An award of attorney’s fees is proper when authorized by
contract, statute, or law. (Code Civ. Proc., §§ 1032, subd. (b), 1033.5, subd.
(a)(10).)
A plaintiff in a CMIA action may recover attorney’s fees up
to $1,000.00 and the costs of litigation. (Civ. Code, § 56.35.) However,
because the Court sustains the demurrer to Plaintiff’s CMIA claim with leave to
amend, it is not a basis to deny the motion to strike.
“Upon motion, a court may award attorneys' fees to a
successful party against one or more opposing parties in any action which has
resulted in the enforcement of an important right affecting the public interest
if: (a) a significant benefit, whether pecuniary or nonpecuniary, has been
conferred on the general public or a large class of persons, (b) the necessity
and financial burden of private enforcement, or of enforcement by one public
entity against another public entity, are such as to make the award appropriate,
and (c) such fees should not in the interest of justice be paid out of the
recovery, if any.” (Code Civ. Proc., § 1021.5.)
“Although the statute is phrased in permissive terms, a
court's discretion to deny attorney's fees to a party that meets the statutory
requirements of section 1021.5 is limited.” (Carlsbad Police Officers
Association v.

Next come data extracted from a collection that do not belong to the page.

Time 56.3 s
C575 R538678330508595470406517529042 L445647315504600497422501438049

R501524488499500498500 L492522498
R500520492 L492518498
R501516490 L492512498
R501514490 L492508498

City of Carlsbad (2020) 49 Cal.App.5th 135, 145.)
The current pleading provides little basis to believe that
this action will confer a significant benefit to the general public.
Defendants’ alleged response to Plaintiff’s review appears to be a one-off
event, and not a part of a systemic pattern of behavior. If the mere commission
of a tort against one individual, without more, supported a finding of public
benefit, then section 1021.5 would expand to cover the vast majority of tort
actions. The Court does not find that this case falls within the public benefit
rule.
Plaintiff argues that the California Supreme Court has
signaled that attorney’s fees are generally appropriate when a plaintiff’s
action catalyzes a public benefit such as a voluntary change in the defendant’s
behavior. (Graham v. DaimlerChrysler Corp. (2004) 34 Cal. 4th 553, 566–67.) However, as
discussed above, this does not appear to be a case with such broad potential
benefits. The same is true for Plaintiff’s argument that cases vindicating
constitutional rights support an award of fees – the case law that Plaintiff
cites indicates that the benefit must be one that “flowed to the general
public”. (Press v. Lucky Stores, Inc. (1983) 34 Cal.3d 311, 319
[citation and quotation marks omitted].)
The Court grants the motion to strike. Because Plaintiff may
be able to amend to state a CMIA claim or otherwise support the attorney’s fees
request, the Court grants leave to amend.